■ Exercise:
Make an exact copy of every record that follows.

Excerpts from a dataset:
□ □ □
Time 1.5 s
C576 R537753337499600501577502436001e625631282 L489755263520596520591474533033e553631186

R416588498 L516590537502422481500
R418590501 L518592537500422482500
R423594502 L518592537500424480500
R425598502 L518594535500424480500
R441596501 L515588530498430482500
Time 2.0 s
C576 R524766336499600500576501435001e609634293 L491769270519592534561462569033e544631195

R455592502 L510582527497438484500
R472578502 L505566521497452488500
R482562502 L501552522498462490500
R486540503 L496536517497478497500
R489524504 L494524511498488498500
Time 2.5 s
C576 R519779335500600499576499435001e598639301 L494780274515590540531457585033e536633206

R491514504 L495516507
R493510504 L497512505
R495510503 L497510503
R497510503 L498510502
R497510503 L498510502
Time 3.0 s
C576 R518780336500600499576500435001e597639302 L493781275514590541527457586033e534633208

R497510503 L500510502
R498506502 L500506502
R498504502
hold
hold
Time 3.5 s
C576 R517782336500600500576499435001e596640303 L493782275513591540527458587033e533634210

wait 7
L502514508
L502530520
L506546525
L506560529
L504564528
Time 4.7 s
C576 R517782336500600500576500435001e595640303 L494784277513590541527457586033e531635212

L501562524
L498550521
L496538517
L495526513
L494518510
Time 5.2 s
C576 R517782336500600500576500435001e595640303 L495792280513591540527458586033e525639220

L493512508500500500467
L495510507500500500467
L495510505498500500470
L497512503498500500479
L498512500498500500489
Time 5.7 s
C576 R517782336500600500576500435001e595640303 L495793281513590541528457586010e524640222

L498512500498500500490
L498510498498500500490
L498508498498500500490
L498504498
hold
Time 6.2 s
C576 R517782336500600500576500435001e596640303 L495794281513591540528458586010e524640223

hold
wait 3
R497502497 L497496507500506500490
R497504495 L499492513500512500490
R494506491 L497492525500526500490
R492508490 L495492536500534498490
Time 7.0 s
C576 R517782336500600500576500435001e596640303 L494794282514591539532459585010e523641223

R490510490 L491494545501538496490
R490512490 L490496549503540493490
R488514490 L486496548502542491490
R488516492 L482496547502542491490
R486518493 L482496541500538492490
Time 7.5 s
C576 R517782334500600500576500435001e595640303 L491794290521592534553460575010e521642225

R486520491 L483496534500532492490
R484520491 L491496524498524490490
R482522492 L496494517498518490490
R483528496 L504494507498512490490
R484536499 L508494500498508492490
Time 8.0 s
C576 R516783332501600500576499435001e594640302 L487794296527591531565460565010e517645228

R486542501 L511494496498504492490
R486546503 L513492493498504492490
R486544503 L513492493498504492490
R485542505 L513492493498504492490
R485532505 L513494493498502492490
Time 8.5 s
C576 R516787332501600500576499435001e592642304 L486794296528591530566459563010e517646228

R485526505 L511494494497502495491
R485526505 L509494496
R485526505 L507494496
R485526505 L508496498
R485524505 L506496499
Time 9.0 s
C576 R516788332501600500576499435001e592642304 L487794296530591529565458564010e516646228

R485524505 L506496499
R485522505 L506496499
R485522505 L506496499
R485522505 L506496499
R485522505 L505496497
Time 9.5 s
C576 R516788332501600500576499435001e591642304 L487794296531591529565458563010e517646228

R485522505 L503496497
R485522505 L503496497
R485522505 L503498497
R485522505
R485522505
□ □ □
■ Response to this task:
Time 1.5 s
C576 R537753337499600501577502436001e625631282 L489755263520596520591474533033e553631186

R416588498 L516590537502422481500
R418590501 L518592537500422482500
R423594502 L518592537500424480500
R425598502 L518594535500424480500
R441596501 L515588530498430482500
Time 2.0 s
C576 R524766336499600500576501435001e609634293 L491769270519592534561462569033e544631195

R455592502 L510582527497438484500
R472578502 L505566521497452488500
R482562502 L501552522498462490500
R486540503 L496536517497478497500
R489524504 L494524511498488498500
Time 2.5 s
C576 R519779335500600499576499435001e598639301 L494780274515590540531457585033e536633206

R491514504 L495516507
R493510504 L497512505
R495510503 L497510503
R497510503 L498510502
R497510503 L498510502
Time 3.0 s
C576 R518780336500600499576500435001e597639302 L493781275514590541527457586033e534633208

R497510503 L500510502
R498506502 L500506502
R498504502
hold
hold
Time 3.5 s
C576 R517782336500600500576499435001e596640303 L493782275513591540527458587033e533634210

wait 7
L502514508
L502530520
L506546525
L506560529
L504564528
Time 4.7 s
C576 R517782336500600500576500435001e595640303 L494784277513590541527457586033e531635212

L501562524
L498550521
L496538517
L495526513
L494518510
Time 5.2 s
C576 R517782336500600500576500435001e595640303 L495792280513591540527458586033e525639220

L493512508500500500467
L495510507500500500467
L495510505498500500470
L497512503498500500479
L498512500498500500489
Time 5.7 s
C576 R517782336500600500576500435001e595640303 L495793281513590541528457586010e524640222

L498512500498500500490
L498510498498500500490
L498508498498500500490
L498504498
hold
Time 6.2 s
C576 R517782336500600500576500435001e596640303 L495794281513591540528458586010e524640223

hold
wait 3
R497502497 L497496507500506500490
R497504495 L499492513500512500490
R494506491 L497492525500526500490
R492508490 L495492536500534498490
Time 7.0 s
C576 R517782336500600500576500435001e596640303 L494794282514591539532459585010e523641223

R490510490 L491494545501538496490
R490512490 L490496549503540493490
R488514490 L486496548502542491490
R488516492 L482496547502542491490
R486518493 L482496541500538492490
Time 7.5 s
C576 R517782334500600500576500435001e595640303 L491794290521592534553460575010e521642225

R486520491 L483496534500532492490
R484520491 L491496524498524490490
R482522492 L496494517498518490490
R483528496 L504494507498512490490
R484536499 L508494500498508492490
Time 8.0 s
C576 R516783332501600500576499435001e594640302 L487794296527591531565460565010e517645228

R486542501 L511494496498504492490
R486546503 L513492493498504492490
R486544503 L513492493498504492490
R485542505 L513492493498504492490
R485532505 L513494493498502492490
Time 8.5 s
C576 R516787332501600500576499435001e592642304 L486794296528591530566459563010e517646228

R485526505 L511494494497502495491
R485526505 L509494496
R485526505 L507494496
R485526505 L508496498
R485524505 L506496499
Time 9.0 s
C576 R516788332501600500576499435001e592642304 L487794296530591529565458564010e516646228

R485524505 L506496499
R485522505 L506496499
R485522505 L506496499
R485522505 L506496499
R485522505 L505496497
Time 9.5 s
C576 R516788332501600500576499435001e591642304 L487794296531591529565458563010e517646228

R485522505 L503496497
R485522505 L503496497
R485522505 L503498497
R485522505
R485522505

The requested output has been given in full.